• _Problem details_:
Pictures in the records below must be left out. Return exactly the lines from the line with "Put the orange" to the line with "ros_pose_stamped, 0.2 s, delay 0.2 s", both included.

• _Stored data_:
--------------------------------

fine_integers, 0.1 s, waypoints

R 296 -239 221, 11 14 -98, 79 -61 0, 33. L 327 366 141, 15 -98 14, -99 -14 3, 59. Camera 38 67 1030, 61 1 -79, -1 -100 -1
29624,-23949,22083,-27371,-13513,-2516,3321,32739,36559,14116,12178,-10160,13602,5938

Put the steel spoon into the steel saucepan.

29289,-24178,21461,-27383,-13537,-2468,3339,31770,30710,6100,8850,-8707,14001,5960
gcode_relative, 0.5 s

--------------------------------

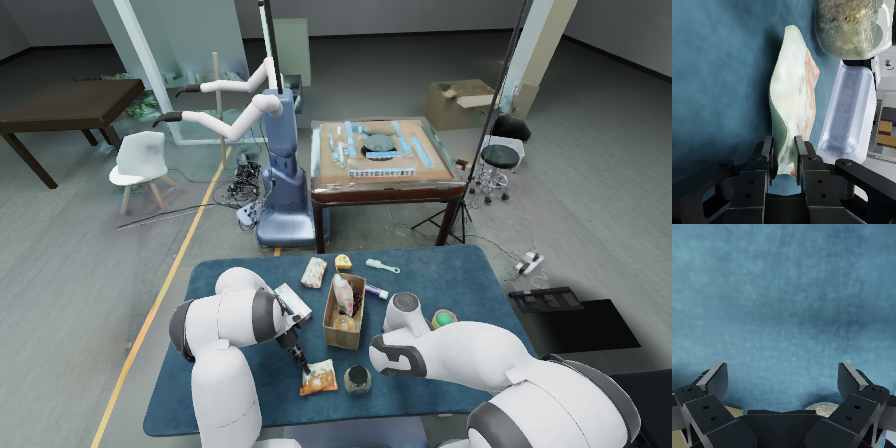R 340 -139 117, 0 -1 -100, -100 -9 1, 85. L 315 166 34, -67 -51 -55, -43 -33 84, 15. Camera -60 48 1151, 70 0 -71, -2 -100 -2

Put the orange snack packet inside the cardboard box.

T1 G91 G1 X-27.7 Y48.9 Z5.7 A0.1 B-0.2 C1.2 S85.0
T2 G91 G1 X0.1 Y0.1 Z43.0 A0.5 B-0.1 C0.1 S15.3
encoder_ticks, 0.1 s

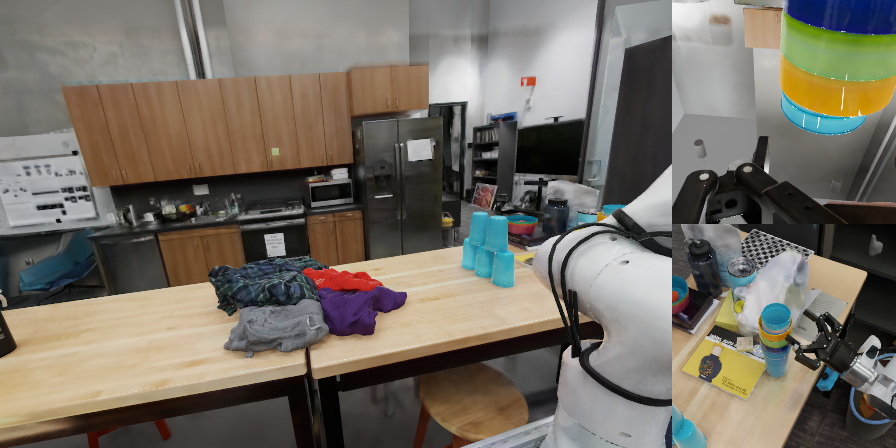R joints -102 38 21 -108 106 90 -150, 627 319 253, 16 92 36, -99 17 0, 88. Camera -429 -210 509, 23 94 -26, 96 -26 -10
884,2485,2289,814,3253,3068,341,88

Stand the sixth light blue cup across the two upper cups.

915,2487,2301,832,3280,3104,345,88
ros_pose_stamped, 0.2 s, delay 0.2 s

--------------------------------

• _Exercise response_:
Put the orange snack packet inside the cardboard box.

T1 G91 G1 X-27.7 Y48.9 Z5.7 A0.1 B-0.2 C1.2 S85.0
T2 G91 G1 X0.1 Y0.1 Z43.0 A0.5 B-0.1 C0.1 S15.3
encoder_ticks, 0.1 s

R joints -102 38 21 -108 106 90 -150, 627 319 253, 16 92 36, -99 17 0, 88. Camera -429 -210 509, 23 94 -26, 96 -26 -10
884,2485,2289,814,3253,3068,341,88

Stand the sixth light blue cup across the two upper cups.

915,2487,2301,832,3280,3104,345,88
ros_pose_stamped, 0.2 s, delay 0.2 s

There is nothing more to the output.